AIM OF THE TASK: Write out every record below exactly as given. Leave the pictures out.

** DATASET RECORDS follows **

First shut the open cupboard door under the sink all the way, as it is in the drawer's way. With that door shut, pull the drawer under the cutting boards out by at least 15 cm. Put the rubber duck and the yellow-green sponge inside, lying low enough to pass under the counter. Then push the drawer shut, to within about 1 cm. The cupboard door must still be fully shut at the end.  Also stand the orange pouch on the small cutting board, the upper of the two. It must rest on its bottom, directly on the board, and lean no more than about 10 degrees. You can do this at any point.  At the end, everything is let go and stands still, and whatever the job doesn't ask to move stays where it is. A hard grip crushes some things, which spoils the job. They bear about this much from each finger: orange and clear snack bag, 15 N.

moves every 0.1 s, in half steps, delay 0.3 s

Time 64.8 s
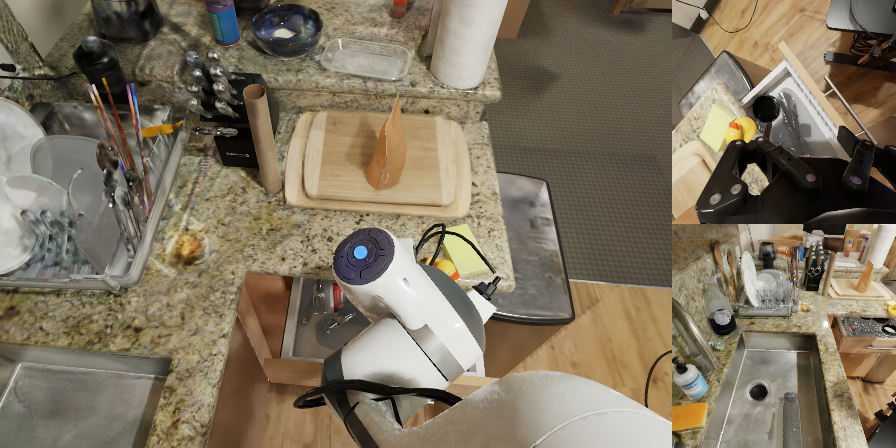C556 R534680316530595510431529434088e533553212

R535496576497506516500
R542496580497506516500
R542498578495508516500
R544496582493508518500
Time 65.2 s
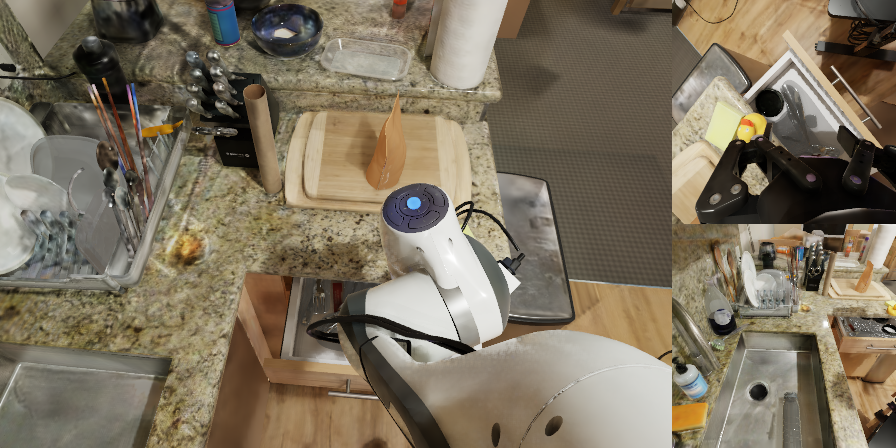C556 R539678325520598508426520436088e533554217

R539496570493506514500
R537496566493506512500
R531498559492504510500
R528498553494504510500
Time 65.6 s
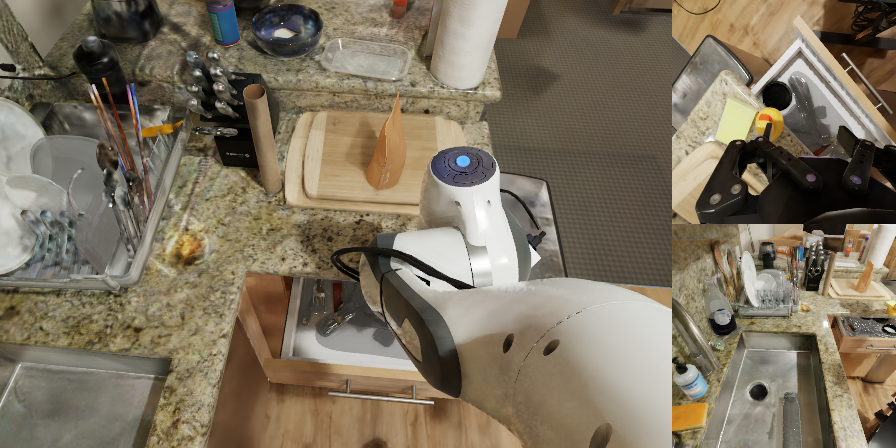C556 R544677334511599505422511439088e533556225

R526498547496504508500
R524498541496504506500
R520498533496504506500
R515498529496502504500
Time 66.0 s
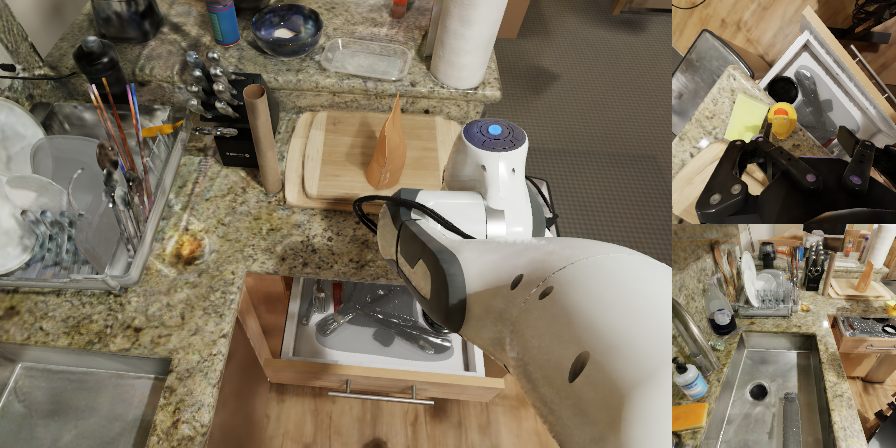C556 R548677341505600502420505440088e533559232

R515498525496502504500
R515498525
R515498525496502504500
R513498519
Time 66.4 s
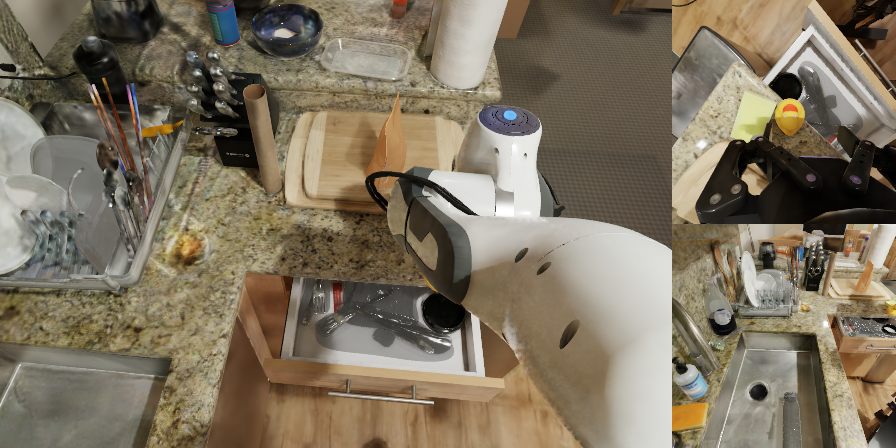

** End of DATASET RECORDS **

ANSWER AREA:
First shut the open cupboard door under the sink all the way, as it is in the drawer's way. With that door shut, pull the drawer under the cutting boards out by at least 15 cm. Put the rubber duck and the yellow-green sponge inside, lying low enough to pass under the counter. Then push the drawer shut, to within about 1 cm. The cupboard door must still be fully shut at the end.  Also stand the orange pouch on the small cutting board, the upper of the two. It must rest on its bottom, directly on the board, and lean no more than about 10 degrees. You can do this at any point.  At the end, everything is let go and stands still, and whatever the job doesn't ask to move stays where it is. A hard grip crushes some things, which spoils the job. They bear about this much from each finger: orange and clear snack bag, 15 N.

moves every 0.1 s, in half steps, delay 0.3 s

Time 64.8 s
C556 R534680316530595510431529434088e533553212

R535496576497506516500
R542496580497506516500
R542498578495508516500
R544496582493508518500
Time 65.2 s
C556 R539678325520598508426520436088e533554217

R539496570493506514500
R537496566493506512500
R531498559492504510500
R528498553494504510500
Time 65.6 s
C556 R544677334511599505422511439088e533556225

R526498547496504508500
R524498541496504506500
R520498533496504506500
R515498529496502504500
Time 66.0 s
C556 R548677341505600502420505440088e533559232

R515498525496502504500
R515498525
R515498525496502504500
R513498519
Time 66.4 s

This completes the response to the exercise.